Crisis comms: Is it safe to come out now? BP settles US claims

About the author

Chris is a lecturer, media trainer, crisis communication consultant and coach. Her in-house roles have included the global position of Director of PR for Barclays. Chris leads the CIPR PR Diploma and Crisis Comms Diplomas. BA Hons, CAM, MCIPR

There is a fair degree of schadenfreude in the study of crisis management. We are so often seeking learnings from what is in essence the pain of our communications colleagues in organisations that have had to deal with truly awful situations. BP is one of those organisations and it has just been announced that it has finally reached a settlement on the bulk of claims against it in the US courts following the Deepwater Horizon oil spill in 2010. The size of the settlement is £12 billion which makes it the biggest ever legal settlement paid by a single company in US history. So what are the lessons for crisis communicators?

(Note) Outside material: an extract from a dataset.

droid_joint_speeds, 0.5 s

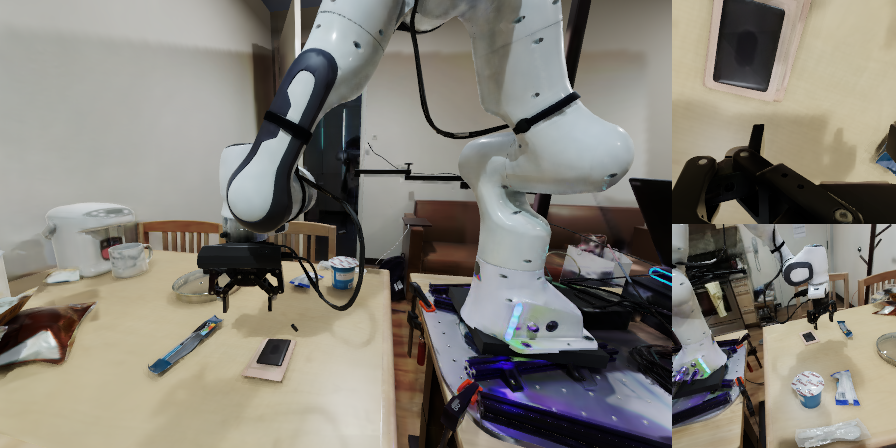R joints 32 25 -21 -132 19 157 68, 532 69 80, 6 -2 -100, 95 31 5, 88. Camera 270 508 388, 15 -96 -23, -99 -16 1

Essentially it looks like a failure of leadership right from the start. BP failed to face up to the crisis and its role in what had happened. It may have been true that the oil platform was owned and operated by another company, Transocean, and yet another was involved in its construction, Halliburton, but these companies were working for BP. Also BP’s name had more global recognition than theirs and when that is the case it is fairly obvious which company the media in particular will have in their sights. Despite this BP’s first press release following the incident, in which 11 oil rig workers lost their lives, was entitled “BP confirms that Transocean Ltd issued the following press release today” and what followed was indeed only Transocean’s copy.

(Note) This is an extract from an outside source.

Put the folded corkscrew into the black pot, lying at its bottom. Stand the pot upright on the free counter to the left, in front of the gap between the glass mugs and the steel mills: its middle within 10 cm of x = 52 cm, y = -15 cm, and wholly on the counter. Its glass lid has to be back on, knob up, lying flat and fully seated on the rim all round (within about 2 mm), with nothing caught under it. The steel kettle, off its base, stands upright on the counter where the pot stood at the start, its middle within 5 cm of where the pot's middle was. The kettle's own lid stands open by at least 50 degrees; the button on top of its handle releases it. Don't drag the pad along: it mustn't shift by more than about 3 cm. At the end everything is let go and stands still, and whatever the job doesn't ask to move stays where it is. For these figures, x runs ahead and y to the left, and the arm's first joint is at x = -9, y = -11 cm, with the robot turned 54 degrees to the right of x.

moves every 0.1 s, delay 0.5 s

Failure to call a crisis is failure to control it. Crisis management academics call the decision to step up early and define the crisis and your organisation’s role in it as ‘stealing thunder.’ One of our key roles as communicators is to help organisations do just that by bringing the outside world in and helping our leadership team see just how stakeholders are viewing what has happened and what the defining narrative is likely to be. The failure of BP to make the right call at the outset essentially set the tone for the following few years which hopefully for them now comes to a conclusion.